Labor shortages present another obstacle. Despite job creation, finding skilled workers remains challenging in regions where textile knowledge was lost during the offshoring wave. Training programs and technical education initiatives are struggling to rebuild these capabilities quickly enough to meet growing demand.
Cost pressures persist as well. Even with tariff protection, American wages, benefits, and regulatory compliance create structural cost disadvantages for commodity products. Success requires moving up the value chain to products where these costs represent a smaller percentage of total value.
Innovation as the Differentiator
The most promising aspect of textile reshoring lies in innovation integration. US facilities increasingly combine manufacturing with R&D, creating feedback loops that accelerate product development. Companies like Phase Change Solutions invest in advanced materials for temperature management, leveraging proximity to research institutions and end customers.
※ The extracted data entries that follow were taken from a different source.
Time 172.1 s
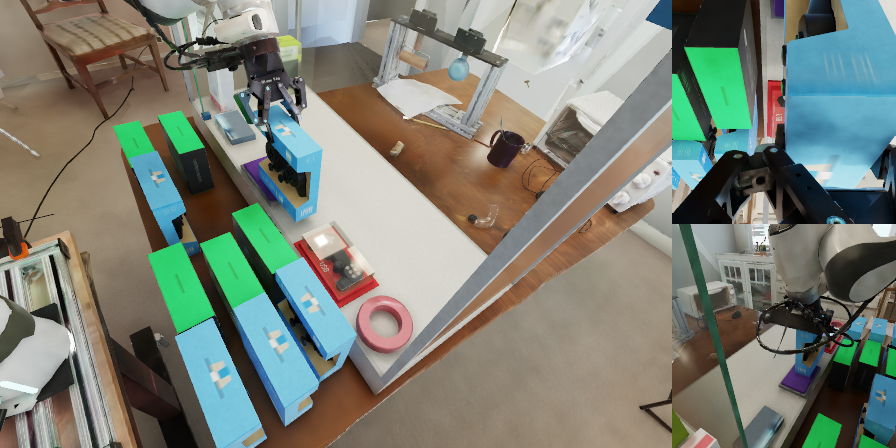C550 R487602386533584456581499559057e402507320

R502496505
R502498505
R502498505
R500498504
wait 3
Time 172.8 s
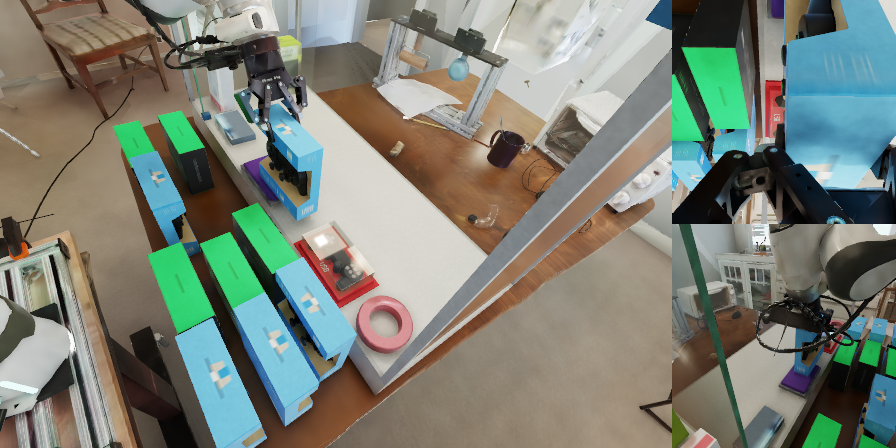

Smart textiles, incorporating sensors and connectivity, represent another frontier where American manufacturers hold advantages. The convergence of textile production with electronics and software development favors locations with strong technology ecosystems—assets the US possesses in abundance.
Government Policy and Support
Federal and state policies have provided additional momentum. The CHIPS Act and Inflation Reduction Act include provisions supporting domestic manufacturing, while state governments compete aggressively to attract textile investments. Virginia’s successful recruitment of textile companies demonstrates how targeted incentives can accelerate reshoring decisions.
However, policy support remains inconsistent. While tariffs provide protection, other regulations and costs continue to disadvantage domestic production. A more comprehensive industrial policy—addressing workforce development, infrastructure, and regulatory streamlining—could significantly amplify reshoring momentum.
The Verdict: Selective Renaissance
Will the trade deal spark a textile manufacturing comeback in America? The answer is nuanced: yes, but not the comeback many envision. The renaissance will be selective, focusing on high-value segments where American advantages matter most. Commodity textiles will likely remain overseas, while technical fabrics, protective equipment, and innovation-intensive products increasingly return home.
This new American textile industry will employ fewer people than its predecessor but create higher-value jobs. It will leverage automation and proximity advantages rather than competing on labor costs. And it will serve specialized markets that value quality, innovation, and supply chain security over pure cost minimization.
The 2025 trade deal provides important tailwinds for this transformation. Combined with ongoing supply chain restructuring and technological advancement, it creates conditions for a meaningful but fundamentally different kind of textile manufacturing resurgence in America. The comeback is real—it just won’t look like the industry we remember.